Ananyev, Konstantin konstantin.ananyev at intel.com
Fri Oct 9 18:51:53 CEST 2020


> On 09-Oct-20 5:38 PM, Ananyev, Konstantin wrote:
> >> Add a simple on/off switch that will enable saving power when no
> >> packets are arriving. It is based on counting the number of empty
> >> polls and, when the number reaches a certain threshold, entering an
> >> architecture-defined optimized power state that will either wait
> >> until a TSC timestamp expires, or when packets arrive.
> >>
> >> This API support 1 port to multiple core use case.
> >>
> >> This design leverage RX Callback mechnaism which allow three
> >> different power management methodology co exist.
> >>
> >> 1. umwait/umonitor:
> >>
> >>     The TSC timestamp is automatically calculated using current
> >>     link speed and RX descriptor ring size, such that the sleep
> >>     time is not longer than it would take for a NIC to fill its
> >>     entire RX descriptor ring.
> >>
> >> 2. Pause instruction
> >>
> >>     Instead of move the core into deeper C state, this lightweight
> >>     method use Pause instruction to relief the processor from
> >>     busy polling.
> >>
> >> 3. Frequency Scaling
> >>     Reuse exist rte power library to scale up/down core frequency
> >>     depend on traffic volume.
> >>
> >> Signed-off-by: Liang Ma <liang.j.ma at intel.com>
> >> Signed-off-by: Anatoly Burakov <anatoly.burakov at intel.com>
> >> ---
> >>   lib/librte_power/meson.build           |   5 +-
> >>   lib/librte_power/pmd_mgmt.h            |  49 ++++++
> >>   lib/librte_power/rte_power_pmd_mgmt.c  | 208 +++++++++++++++++++++++++
> >>   lib/librte_power/rte_power_pmd_mgmt.h  |  88 +++++++++++
> >>   lib/librte_power/rte_power_version.map |   4 +
> >>   5 files changed, 352 insertions(+), 2 deletions(-)
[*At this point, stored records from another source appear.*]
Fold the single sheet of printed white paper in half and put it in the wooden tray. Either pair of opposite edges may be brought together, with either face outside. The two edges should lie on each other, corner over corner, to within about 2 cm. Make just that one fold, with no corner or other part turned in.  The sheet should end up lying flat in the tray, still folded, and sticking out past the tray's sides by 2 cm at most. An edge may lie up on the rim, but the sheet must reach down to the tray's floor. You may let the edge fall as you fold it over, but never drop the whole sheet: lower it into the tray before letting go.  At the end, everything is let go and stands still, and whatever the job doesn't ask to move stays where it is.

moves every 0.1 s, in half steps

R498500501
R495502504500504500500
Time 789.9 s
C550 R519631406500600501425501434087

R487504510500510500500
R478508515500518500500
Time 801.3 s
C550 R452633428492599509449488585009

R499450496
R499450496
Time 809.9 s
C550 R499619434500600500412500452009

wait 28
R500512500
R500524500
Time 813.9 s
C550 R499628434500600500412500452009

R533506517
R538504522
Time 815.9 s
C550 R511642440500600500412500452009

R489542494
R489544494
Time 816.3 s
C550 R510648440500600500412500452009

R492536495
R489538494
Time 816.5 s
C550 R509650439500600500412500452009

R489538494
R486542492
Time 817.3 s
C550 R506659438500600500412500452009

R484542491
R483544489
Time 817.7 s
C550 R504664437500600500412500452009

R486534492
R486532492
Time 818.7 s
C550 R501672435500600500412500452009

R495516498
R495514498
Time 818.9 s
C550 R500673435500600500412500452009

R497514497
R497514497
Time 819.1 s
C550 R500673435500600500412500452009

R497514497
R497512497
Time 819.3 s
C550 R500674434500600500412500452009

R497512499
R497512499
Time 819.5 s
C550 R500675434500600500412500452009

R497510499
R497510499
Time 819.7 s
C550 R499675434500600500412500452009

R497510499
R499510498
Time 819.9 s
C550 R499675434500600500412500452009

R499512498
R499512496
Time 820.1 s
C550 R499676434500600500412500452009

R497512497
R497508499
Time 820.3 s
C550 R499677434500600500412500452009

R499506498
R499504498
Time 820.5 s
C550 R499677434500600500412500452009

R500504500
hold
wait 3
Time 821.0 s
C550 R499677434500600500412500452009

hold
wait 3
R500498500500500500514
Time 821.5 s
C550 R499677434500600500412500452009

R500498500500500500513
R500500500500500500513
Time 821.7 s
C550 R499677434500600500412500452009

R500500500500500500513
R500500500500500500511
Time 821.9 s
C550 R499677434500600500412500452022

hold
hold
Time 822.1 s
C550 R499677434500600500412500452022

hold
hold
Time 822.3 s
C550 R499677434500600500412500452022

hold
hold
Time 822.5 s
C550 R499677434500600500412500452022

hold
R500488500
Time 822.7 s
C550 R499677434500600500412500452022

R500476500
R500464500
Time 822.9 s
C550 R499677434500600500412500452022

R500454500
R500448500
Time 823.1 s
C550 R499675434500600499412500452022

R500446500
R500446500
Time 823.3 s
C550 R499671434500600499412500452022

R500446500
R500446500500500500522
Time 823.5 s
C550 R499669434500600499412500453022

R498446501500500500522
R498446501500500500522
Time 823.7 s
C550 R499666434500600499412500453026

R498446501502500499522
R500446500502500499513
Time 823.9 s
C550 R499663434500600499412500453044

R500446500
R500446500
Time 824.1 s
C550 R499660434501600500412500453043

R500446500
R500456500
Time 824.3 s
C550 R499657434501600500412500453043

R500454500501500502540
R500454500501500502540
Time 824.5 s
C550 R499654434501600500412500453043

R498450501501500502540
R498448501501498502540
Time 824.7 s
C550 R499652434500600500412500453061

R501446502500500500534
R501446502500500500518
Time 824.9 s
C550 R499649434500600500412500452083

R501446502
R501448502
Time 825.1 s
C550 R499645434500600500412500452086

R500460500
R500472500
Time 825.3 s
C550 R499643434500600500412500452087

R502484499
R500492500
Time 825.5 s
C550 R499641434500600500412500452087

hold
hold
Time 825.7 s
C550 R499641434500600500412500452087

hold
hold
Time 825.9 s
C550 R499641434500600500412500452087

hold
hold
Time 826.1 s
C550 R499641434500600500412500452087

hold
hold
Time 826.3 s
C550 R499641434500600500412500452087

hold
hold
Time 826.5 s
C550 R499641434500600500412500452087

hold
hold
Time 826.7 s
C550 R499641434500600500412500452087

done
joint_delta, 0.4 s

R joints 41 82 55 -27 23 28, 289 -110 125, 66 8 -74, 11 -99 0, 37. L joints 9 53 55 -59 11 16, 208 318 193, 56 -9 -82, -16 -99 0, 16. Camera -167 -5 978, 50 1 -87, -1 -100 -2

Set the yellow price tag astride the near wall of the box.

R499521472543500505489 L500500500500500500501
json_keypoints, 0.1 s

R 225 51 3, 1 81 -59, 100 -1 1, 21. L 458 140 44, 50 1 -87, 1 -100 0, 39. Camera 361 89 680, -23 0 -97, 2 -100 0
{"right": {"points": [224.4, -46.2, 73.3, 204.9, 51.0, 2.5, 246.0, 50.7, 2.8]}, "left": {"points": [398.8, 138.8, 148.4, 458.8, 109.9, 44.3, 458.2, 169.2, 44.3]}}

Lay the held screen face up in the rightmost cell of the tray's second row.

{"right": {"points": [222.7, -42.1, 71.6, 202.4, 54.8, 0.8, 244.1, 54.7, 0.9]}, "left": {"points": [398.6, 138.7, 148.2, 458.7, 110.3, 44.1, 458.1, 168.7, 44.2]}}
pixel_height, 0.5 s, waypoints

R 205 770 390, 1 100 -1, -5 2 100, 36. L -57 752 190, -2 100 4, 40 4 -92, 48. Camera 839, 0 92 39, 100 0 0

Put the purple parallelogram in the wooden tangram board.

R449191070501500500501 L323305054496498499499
> >>   create mode 100644 lib/librte_power/pmd_mgmt.h
> >>   create mode 100644 lib/librte_power/rte_power_pmd_mgmt.c
> >>   create mode 100644 lib/librte_power/rte_power_pmd_mgmt.h
> >>
> >> diff --git a/lib/librte_power/meson.build b/lib/librte_power/meson.build
> >> index 78c031c943..cc3c7a8646 100644
> >> --- a/lib/librte_power/meson.build
> >> +++ b/lib/librte_power/meson.build
> >> @@ -9,6 +9,7 @@ sources = files('rte_power.c', 'power_acpi_cpufreq.c',
> >>   'power_kvm_vm.c', 'guest_channel.c',
> >>   'rte_power_empty_poll.c',
> >>   'power_pstate_cpufreq.c',
> >> +'rte_power_pmd_mgmt.c',
> >>   'power_common.c')
> >> -headers = files('rte_power.h','rte_power_empty_poll.h')
> >> -deps += ['timer']
> >> +headers = files('rte_power.h','rte_power_empty_poll.h','rte_power_pmd_mgmt.h')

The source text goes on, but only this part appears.